Part 5: PromQL (Query Language)

Basic Queries

# CPU usage in the last 5 minutes
rate(node_cpu_seconds_total{mode="user"}[5m])

# Memory usage percentage
(1 - (node_memory_MemAvailable_bytes / node_memory_MemTotal_bytes)) * 100

# HTTP request rate
rate(http_requests_total[5m])

# 95th percentile request latency
histogram_quantile(0.95, rate(http_request_duration_seconds_bucket[5m]))

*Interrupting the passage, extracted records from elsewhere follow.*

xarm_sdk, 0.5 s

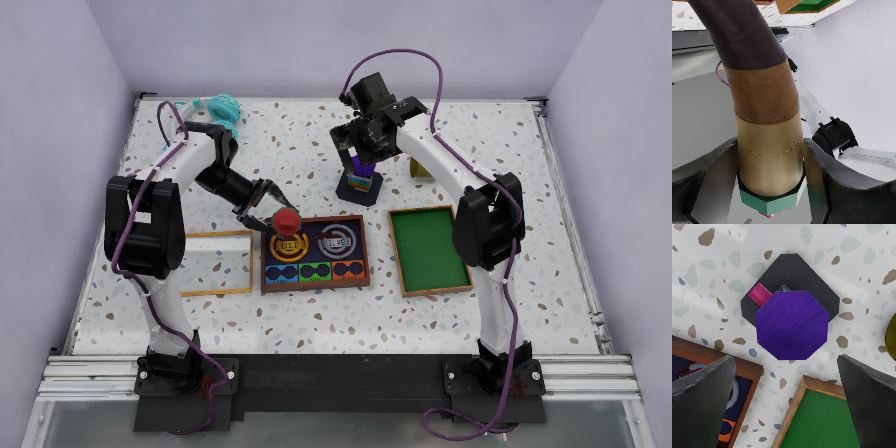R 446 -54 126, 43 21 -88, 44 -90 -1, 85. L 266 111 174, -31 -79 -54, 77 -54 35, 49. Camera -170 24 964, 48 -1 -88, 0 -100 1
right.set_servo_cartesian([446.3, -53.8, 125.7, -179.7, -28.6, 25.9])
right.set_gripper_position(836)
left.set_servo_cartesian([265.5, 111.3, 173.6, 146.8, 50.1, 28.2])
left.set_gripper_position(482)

# Count of errors in last hour
increase(http_errors_total[1h])

Useful Functions

Function	Purpose	Example
`rate()`	Per-second average over time	`rate(counter[5m])`
`increase()`	Total increase over time	`increase(counter[1h])`
`sum()`	Sum of values	`sum(cpu_usage) by (instance)`
`avg()`	Average of values	`avg(memory_usage) by (pod)`
`max()`	Maximum value	`max(latency_seconds)`
`topk()`	Top K values	`topk(10, cpu_usage)`
`histogram_quantile()`	Quantiles from histogram	`histogram_quantile(0.99, latency_bucket)`
`label_replace()`	Modify labels	`label_replace(metric, "new", "$1", "old", "(.*)")`

Common Queries for Dashboards

# CPU usage by instance
100 - (avg(rate(node_cpu_seconds_total{mode="idle"}[5m])) by (instance) * 100)

# Memory usage by instance
(1 - (node_memory_MemAvailable_bytes / node_memory_MemTotal_bytes)) * 100

# Disk usage by mount point
(1 - (node_filesystem_avail_bytes / node_filesystem_size_bytes)) * 100

# Pod restarts per namespace
sum(kube_pod_container_status_restarts_total) by (namespace)

# Failed pods
sum(kube_pod_status_phase{phase="Failed"}) by (namespace)

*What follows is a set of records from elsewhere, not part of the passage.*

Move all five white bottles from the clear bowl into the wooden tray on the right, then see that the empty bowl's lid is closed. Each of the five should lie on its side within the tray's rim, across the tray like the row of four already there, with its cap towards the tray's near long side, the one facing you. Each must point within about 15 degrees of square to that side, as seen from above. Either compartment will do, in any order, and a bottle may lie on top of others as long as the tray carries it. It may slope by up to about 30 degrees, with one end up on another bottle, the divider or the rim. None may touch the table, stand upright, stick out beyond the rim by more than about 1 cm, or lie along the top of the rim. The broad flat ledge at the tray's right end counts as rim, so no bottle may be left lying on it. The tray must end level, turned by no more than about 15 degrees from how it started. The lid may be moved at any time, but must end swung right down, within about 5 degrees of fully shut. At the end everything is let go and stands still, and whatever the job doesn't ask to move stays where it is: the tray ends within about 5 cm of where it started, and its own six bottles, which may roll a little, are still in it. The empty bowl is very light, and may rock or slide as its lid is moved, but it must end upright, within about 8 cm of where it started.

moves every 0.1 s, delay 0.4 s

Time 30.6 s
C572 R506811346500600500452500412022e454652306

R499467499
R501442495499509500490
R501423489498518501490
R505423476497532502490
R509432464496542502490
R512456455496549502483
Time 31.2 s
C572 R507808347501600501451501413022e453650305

# API request rate by endpoint
sum(rate(http_requests_total[5m])) by (endpoint, method)

# Error rate percentage
(sum(rate(http_requests_total{status=~"5.."}[5m])) / sum(rate(http_requests_total[5m]))) * 100

Part 6: Alerting with Alertmanager

Prometheus Alert Rules

Create alerts.yml:

groups:
  - name: instance-alerts
    rules:
      # Alert when instance is down
      - alert: InstanceDown
        expr: up == 0
        for: 5m
        labels:
          severity: critical
        annotations:
          summary: "Instance {{ $labels.instance }} is down"
          description: "{{ $labels.instance }} has been down for more than 5 minutes."

  - name: cpu-alerts
    rules:
      # Alert when CPU usage is high
      - alert: HighCPUUsage
        expr: (100 - (avg(rate(node_cpu_seconds_total{mode="idle"}[5m])) by (instance) * 100)) > 80
        for: 10m
        labels:
          severity: warning
        annotations:
          summary: "High CPU usage on {{ $labels.instance }}"
          description: "CPU usage is {{ $value }}% for more than 10 minutes."

  - name: memory-alerts
    rules:
      # Alert when memory usage is high
      - alert: HighMemoryUsage
        expr: (1 - (node_memory_MemAvailable_bytes / node_memory_MemTotal_bytes)) * 100 > 90
        for: 5m
        labels:
          severity: critical
        annotations:
          summary: "High memory usage on {{ $labels.instance }}"
          description: "Memory usage is {{ $value }}% for more than 5 minutes."

  - name: disk-alerts
    rules:
      # Alert when disk space is low
      - alert: LowDiskSpace
        expr: (node_filesystem_avail_bytes / node_filesystem_size_bytes) * 100 < 10
        for: 5m
        labels:
          severity: warning
        annotations:
          summary: "Low disk space on {{ $labels.instance }}"
          description: "Only {{ $value }}% disk space remaining on {{ $labels.mountpoint }}"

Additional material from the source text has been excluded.